The U.K. released draft data protection reform of its General Data Protection Regulation. On Wednesday, U.K. Secretary of State for Science, Innovation and Technology Michelle Donelan introduced the Data Protection and Digital Information (No. 2) Bill to Parliament.
The first version of the reform bill was originally proposed by the government in July 2022 but was put on pause last September in the wake of Liz Truss's then-appointment as prime minister.
"Co-designed with business from the start," Donelan said, "this new bill ensures that a vitally important data protection regime is tailored to the U.K.'s own needs and our customs."
Donelan will be a featured keynote speaker Thursday at the IAPP Data Protection Intensive: U.K. here in London.
"Our system will be easier to understand, easier to comply with, and take advantage of the many opportunities of post-Brexit Britain. No longer will our businesses and citizens have to tangle themselves around the barrier-based European GDPR," she said. "Our new laws release British businesses from unnecessary red tape to unlock new discoveries, drive forward next generation technologies, create jobs and boost our economy."
In line with last summer's draft bill, the new proposal will increase fines for nuisance calls and texts up to either 4% of global turnover or 17.5 million GBP, whichever is greater. Additionally, the bill would reduce the amount of consent pop-ups on websites, the government stated in a press release.
The reform bill will also reorganize the Information Commissioner's Office to include a statutory board with a chair and chief executive.
ICO Commissioner John Edwards said, "The Bill will ensure my office can continue to operate as a trusted, fair and independent regulator. We look forward to continuing to work constructively with the Government to monitor how these reforms are expressed in the Bill as it continues its journey through Parliament."
Notably, the bill would require businesses to conduct records of processing only when it is high-risk data, such as, for example, someone's health data. It would also clarify that profiling is subject to the same set of rules as automated decision-making when a "significant decision is taken about a person with no meaningful human involvement."
Regarding international data flows, the bill will use existing transfer mechanisms "if they are already compliant with current U.K. data laws," the release states.
During a panel session Wednesday afternoon, IAPP Research and Insights Director Joe Jones, who previously worked for the U.K. government in this space, said, "If you're compliant with the EU GDPR, you'll be compliant with the U.K."

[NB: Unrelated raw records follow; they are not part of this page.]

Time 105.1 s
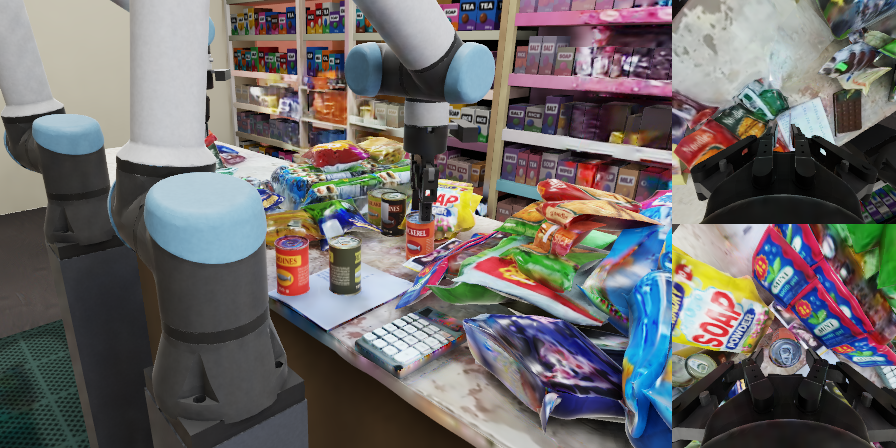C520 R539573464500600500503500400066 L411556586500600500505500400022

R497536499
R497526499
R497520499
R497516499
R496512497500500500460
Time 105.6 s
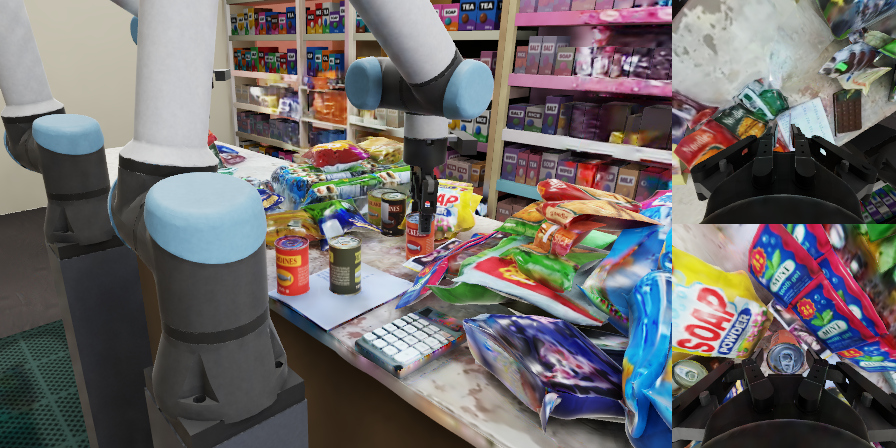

Jones also wrote about the top 10 takeaways from the new reform bill.
U.K. Department for Science, Innovation and Technology Data Policy Director James Snook said there was a lot of consultation from a wide range of stakeholders. "It was really helpful to get insight from organizations," he said, which "gave politicians and policy makers key awareness to what was important to organizations."
Snook also said there "is a lot of similarities" to last year's reform bill, which "isn't surprising because the initial bill flowed from formal consultations as well." After a second "intense consultative effort," stakeholders "identified areas where we could go further" while retaining EU adequacy but adding more legal clarity.

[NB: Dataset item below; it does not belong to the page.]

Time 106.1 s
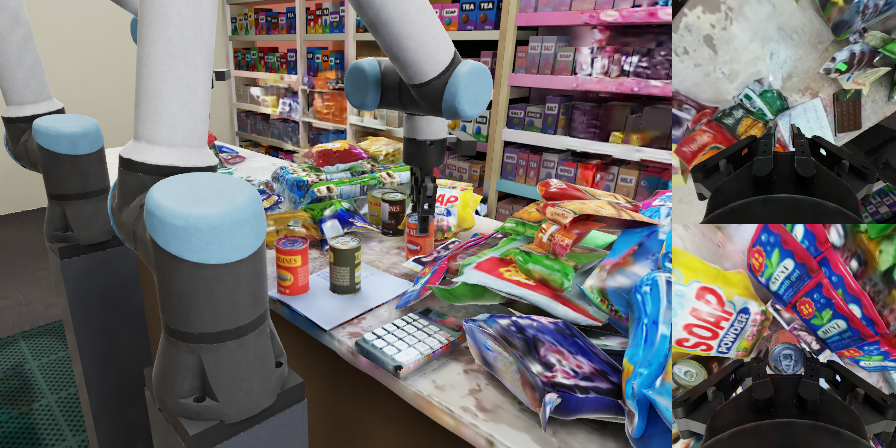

"For the most part," Snook said, "this is not a new regime but, hopefully, provides opportunities for organizations to be more flexible and have more clear rules in the U.K." He also pointed out the reforms would eliminate burdens for small and medium-sized businesses.
ICO Deputy Commissioner Emily Keaney said the ICO "worked closely with its DSIT colleagues as they've been going through the process. Our role has been to provide advice and input." She said they've also offered their technical experience and shared insight from their engagement with organizations regarding what businesses have found complicated and what could be more clear. Keaney also noted they provided input from the public regarding what bothers them.
Prior to the bill's official release Wednesday, Liberal Democrat House of Lords Spokesperson for Science, Innovation and Technology Tim Clement-Jones said during a keynote panel that he is a "fan" of the current U.K. data protection regime "and not wholly on board with tinkering with it," though, he said clarity "on certain things" such as legitimate interests and research make sense.
Looking ahead for what is next for the bill, Snook said a second reading will take place in a "handful of weeks." It will then head for legislative committees for review.